* [GIT PULL] x86/ras changes for v3.11
@ 2013-07-01 10:45 Ingo Molnar
0 siblings, 0 replies; only message in thread
From: Ingo Molnar @ 2013-07-01 10:45 UTC (permalink / raw)
To: Linus Torvalds
Cc: linux-kernel, H. Peter Anvin, Thomas Gleixner, Andrew Morton,
Luck, Tony, Borislav Petkov
Linus,
Please pull the latest x86-ras-for-linus git tree from:
git://git.kernel.org/pub/scm/linux/kernel/git/tip/tip.git x86-ras-for-linus
HEAD: fb476cffd5e345434c03f3c0e82a7e8d87f98ab0 Merge tag 'please-pull-mce' of git://git.kernel.org/pub/scm/linux/kernel/git/ras/ras into x86/ras
The changes in this tree are:
- ACPI APEI (ACPI Platform Error Interface) improvements, by Chen Gong
- misc MCE fixes/cleanups
out-of-topic modifications in x86-ras-for-linus:
------------------------------------------------
drivers/acpi/apei/einj.c # c5a1303: ACPI/APEI: Add parameter check be
# b8edb64: ACPI, APEI, EINJ: Fix error retur
kernel/resource.c # c5a1303: ACPI/APEI: Add parameter check be
Thanks,
Ingo
------------------>
Chen Gong (3):
ACPI/APEI: Add parameter check before error injection
ACPI/APEI: Update einj documentation for param1/param2
x86/mce: Update MCE severity condition check
Mathias Krause (1):
x86, mce: Fix "braodcast" typo
Naveen N. Rao (1):
mce: acpi/apei: Add comments to clarify usage of the various bitfields in the MCA subsystem
Wei Yongjun (1):
ACPI, APEI, EINJ: Fix error return code in einj_init()
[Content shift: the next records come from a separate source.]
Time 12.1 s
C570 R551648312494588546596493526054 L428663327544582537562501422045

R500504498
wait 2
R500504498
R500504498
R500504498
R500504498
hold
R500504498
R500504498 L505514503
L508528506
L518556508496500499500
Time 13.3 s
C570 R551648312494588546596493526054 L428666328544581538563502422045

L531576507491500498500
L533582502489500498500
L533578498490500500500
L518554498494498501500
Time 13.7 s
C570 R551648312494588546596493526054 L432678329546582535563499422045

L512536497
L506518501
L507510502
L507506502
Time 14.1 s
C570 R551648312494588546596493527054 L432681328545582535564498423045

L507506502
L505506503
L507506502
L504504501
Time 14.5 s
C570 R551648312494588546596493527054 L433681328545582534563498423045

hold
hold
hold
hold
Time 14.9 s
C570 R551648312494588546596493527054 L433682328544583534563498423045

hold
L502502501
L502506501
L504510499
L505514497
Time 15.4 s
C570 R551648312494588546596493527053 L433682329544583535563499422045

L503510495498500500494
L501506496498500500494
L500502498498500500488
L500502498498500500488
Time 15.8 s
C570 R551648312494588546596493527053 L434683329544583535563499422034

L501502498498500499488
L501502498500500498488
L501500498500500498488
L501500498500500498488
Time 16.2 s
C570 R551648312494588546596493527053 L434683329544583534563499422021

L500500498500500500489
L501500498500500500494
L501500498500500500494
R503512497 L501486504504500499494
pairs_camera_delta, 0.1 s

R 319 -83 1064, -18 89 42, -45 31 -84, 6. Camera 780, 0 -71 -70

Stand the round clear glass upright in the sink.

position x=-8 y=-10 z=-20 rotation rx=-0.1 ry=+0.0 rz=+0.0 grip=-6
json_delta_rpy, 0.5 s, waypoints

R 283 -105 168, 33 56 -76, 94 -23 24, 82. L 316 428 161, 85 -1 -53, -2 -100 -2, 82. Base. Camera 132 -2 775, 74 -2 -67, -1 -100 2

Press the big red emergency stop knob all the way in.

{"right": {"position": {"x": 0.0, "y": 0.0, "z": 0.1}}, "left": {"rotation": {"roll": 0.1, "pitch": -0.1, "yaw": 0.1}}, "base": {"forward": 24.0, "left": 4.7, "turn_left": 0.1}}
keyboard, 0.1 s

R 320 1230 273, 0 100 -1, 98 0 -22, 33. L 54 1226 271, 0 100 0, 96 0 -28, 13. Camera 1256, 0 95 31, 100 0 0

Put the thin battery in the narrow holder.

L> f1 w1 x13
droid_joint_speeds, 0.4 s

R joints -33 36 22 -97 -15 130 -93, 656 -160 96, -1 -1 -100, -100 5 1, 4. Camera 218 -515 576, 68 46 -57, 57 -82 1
Documentation/acpi/apei/einj.txt | 9 +++++--
arch/x86/include/asm/mce.h | 2 +-
arch/x86/kernel/cpu/mcheck/mce-inject.c | 4 ++--
arch/x86/kernel/cpu/mcheck/mce-severity.c | 15 ++++--------
arch/x86/kernel/cpu/mcheck/mce.c | 5 +++-
arch/x86/kernel/cpu/mcheck/mce_intel.c | 12 ++++++++++
drivers/acpi/apei/einj.c | 39 ++++++++++++++++++++++++++++---
kernel/resource.c | 1 +
8 files changed, 68 insertions(+), 19 deletions(-)
diff --git a/Documentation/acpi/apei/einj.txt b/Documentation/acpi/apei/einj.txt
index e20b6da..a58b63d 100644
--- a/Documentation/acpi/apei/einj.txt
+++ b/Documentation/acpi/apei/einj.txt
@@ -47,11 +47,16 @@ directory apei/einj. The following files are provided.
- param1
This file is used to set the first error parameter value. Effect of
- parameter depends on error_type specified.
+ parameter depends on error_type specified. For example, if error
+ type is memory related type, the param1 should be a valid physical
+ memory address.
- param2
This file is used to set the second error parameter value. Effect of
- parameter depends on error_type specified.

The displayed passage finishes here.